Der Vatikan lehnte mit seiner Note an Nuntius Roncalli in Paris einen Antrag von jüdischer Seite ab, die Kirche solle diese Waisenkinder sofort aus ihren bisherigen Familien herausnehmen und - mit Blick auf die Gründung eines jüdischen Staates - an jüdische Organisationen übergeben. Ein entsprechendes Gesuch hatten der Jerusalemer Oberrabbiner Isaac Herzog an den Papst und ähnlich auch der Pariser Rabbiner Isaiah Schwartz an Roncalli gerichtet. Waisenkinder, die der Fürsorge der Kirche übergeben wurden, könnten, auch wenn sie nicht getauft wurden, keinem Unberechtigten übergeben werden, lautete die vatikanische Antwort. Jedoch sei es etwas anderes, «wenn die Kinder von ihren Angehörigen zurückgefordert werden».

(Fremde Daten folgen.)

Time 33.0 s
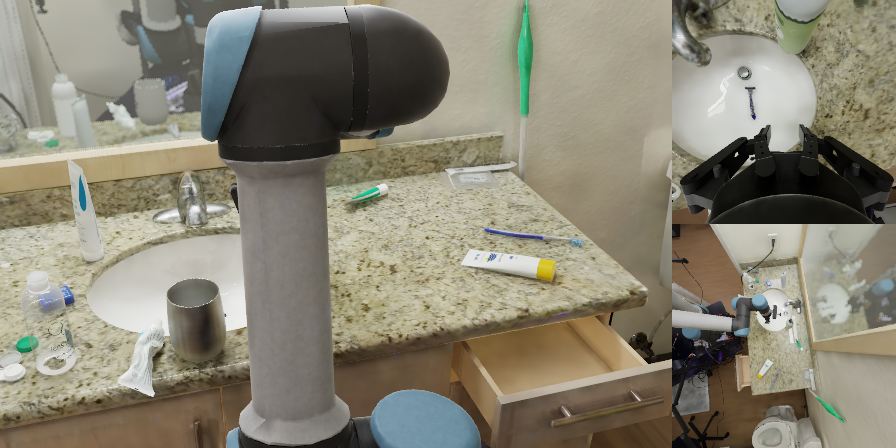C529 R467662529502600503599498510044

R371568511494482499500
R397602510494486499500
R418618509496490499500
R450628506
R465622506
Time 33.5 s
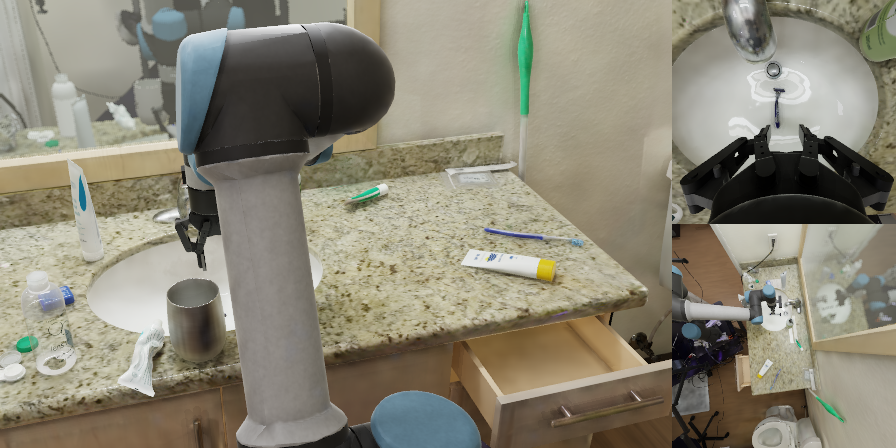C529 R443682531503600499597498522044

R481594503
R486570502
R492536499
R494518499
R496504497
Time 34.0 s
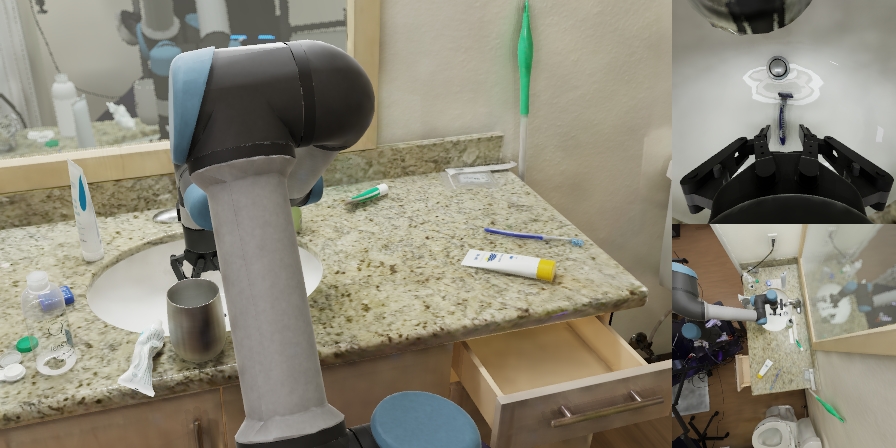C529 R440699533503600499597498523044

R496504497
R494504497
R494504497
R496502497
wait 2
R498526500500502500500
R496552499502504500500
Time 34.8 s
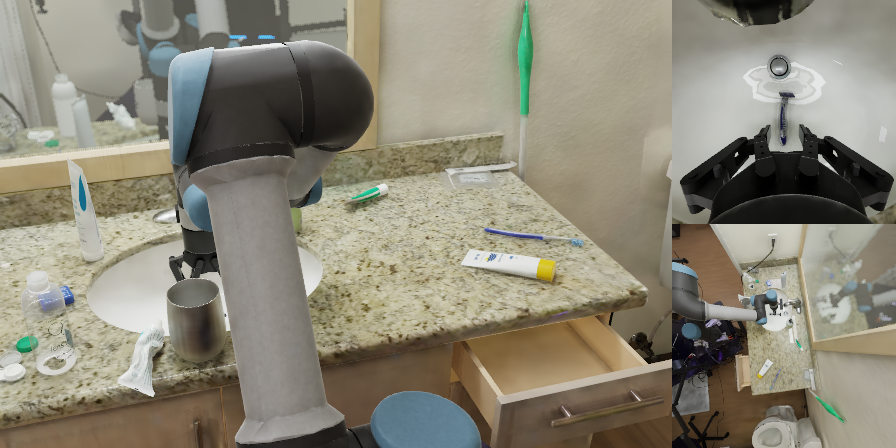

Inhalt, Stil und Termin der neuen Forderung aus Jerusalem werden im Vatikan mit Sorge gesehen, zumal von der Gegenseite zu wenig anerkannt werde, dass Tausende jüdischer Waisenkinder auf diesem Weg von katholischen Familien gerettet wurden. Nach bisherigem Stand der Forschung scheint es, dass es bei den jüdischen Waisen am Ende des Krieges unterschiedliche Schicksale gab: So habe etwa die jüdische Brigade, die sich 1944 an der alliierten Befreiung Roms beteiligte, in kirchlichen Klöstern und Institutionen keine jüdischen Kinder mehr vorgefunden - sie waren offenbar rasch bei Angehörigen untergebracht worden, betonten Kirchenhistoriker.